Liver Diseases Prediction using KNN with Hyper Parameter Tuning Techniques
Sateesh Ambesange, Ranjana Nadagoudar, Rashmi Uppin, Vilaskumar Patil, Shruti Patil, Sushma Patil
Abstract
The healthcare industry is producing massive volumes of data. The algorithms using ML can be used to discover hidden patterns for making diagnosis and critical decisions. In the past years, Liver disorders have increased persistently and it is the reason for a significant number of deaths in many countries like India. The number of patients with liver disease are rapidly increasing due to several reasons like over consumption of alcohol, breathing in injurious gases, eating unhygienic food, pickles and drugs. The aim of our work is to predict liver disease by Machine learning based prediction model trained with the dataset fetched from the northeast of Andhra Pradesh, India.

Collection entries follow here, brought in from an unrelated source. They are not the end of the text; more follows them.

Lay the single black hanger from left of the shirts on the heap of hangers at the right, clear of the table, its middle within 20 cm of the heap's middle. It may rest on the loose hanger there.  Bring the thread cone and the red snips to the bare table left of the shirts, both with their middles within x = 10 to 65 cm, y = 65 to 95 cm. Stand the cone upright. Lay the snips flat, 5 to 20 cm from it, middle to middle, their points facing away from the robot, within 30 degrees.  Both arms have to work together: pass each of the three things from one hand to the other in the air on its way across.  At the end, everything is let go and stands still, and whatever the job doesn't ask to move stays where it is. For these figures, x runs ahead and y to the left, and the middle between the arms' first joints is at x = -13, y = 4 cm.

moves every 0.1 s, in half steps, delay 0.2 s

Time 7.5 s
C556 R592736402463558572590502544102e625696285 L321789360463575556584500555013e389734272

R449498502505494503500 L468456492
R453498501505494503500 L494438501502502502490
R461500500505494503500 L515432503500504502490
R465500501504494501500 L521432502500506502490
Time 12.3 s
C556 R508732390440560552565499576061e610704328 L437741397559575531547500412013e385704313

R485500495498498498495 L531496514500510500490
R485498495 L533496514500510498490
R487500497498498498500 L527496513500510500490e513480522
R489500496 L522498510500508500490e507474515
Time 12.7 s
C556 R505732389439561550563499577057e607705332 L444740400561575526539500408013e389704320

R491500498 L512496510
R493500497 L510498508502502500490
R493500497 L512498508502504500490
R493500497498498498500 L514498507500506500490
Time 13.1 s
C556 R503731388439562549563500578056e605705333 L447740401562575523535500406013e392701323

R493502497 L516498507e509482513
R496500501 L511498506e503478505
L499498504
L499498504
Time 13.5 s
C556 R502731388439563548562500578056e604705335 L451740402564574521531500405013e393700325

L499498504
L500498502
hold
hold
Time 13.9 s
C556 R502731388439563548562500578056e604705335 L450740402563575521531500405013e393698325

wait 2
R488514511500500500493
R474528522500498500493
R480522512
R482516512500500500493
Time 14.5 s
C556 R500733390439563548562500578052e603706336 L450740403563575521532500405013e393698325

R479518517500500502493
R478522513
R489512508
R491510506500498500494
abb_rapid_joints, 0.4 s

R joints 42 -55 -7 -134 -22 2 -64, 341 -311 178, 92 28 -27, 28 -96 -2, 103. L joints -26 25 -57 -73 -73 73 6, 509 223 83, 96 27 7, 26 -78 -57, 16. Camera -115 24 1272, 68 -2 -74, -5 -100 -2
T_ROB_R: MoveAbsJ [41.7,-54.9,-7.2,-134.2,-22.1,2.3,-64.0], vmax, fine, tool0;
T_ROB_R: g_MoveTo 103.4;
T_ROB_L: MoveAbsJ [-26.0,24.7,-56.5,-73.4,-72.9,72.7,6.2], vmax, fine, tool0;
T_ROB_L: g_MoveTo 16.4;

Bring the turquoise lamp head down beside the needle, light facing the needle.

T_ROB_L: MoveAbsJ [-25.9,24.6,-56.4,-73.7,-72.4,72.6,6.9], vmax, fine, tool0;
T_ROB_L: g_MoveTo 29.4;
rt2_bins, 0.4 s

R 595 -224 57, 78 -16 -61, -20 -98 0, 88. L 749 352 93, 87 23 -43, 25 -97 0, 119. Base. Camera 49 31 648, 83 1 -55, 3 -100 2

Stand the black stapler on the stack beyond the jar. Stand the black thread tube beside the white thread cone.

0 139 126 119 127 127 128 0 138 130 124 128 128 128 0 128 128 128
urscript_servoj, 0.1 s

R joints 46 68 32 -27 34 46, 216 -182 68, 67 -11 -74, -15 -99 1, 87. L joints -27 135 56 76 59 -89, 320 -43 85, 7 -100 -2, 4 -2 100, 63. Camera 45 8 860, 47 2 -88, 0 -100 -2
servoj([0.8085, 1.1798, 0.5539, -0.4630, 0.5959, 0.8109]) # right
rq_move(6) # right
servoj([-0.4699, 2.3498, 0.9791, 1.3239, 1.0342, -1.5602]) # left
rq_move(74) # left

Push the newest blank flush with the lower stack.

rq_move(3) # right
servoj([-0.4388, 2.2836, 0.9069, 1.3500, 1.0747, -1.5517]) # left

Feature analysis is performed on data and checked for balanced/imbalanced, distribution of data and correlation between the features and between features and liver disease. Transformation techniques have been used to transform data into normal distribution. So before performing transformation, outliers are detected and removed using outlier removal and the best features are selected based on correlation matrix and feature selection approaches, which will transform the data set effectively. Grid Search techniques are used in Hyper parameter tuning. Performance is evaluated using various metrics such precision, recall, f1-score, precision, precision-recall curve (PRC) and Receiver operating curve (ROC). Eight models are proposed out of which the fine tuning parameters of K-NN using Grid search gives the better performance of 91% accuracy.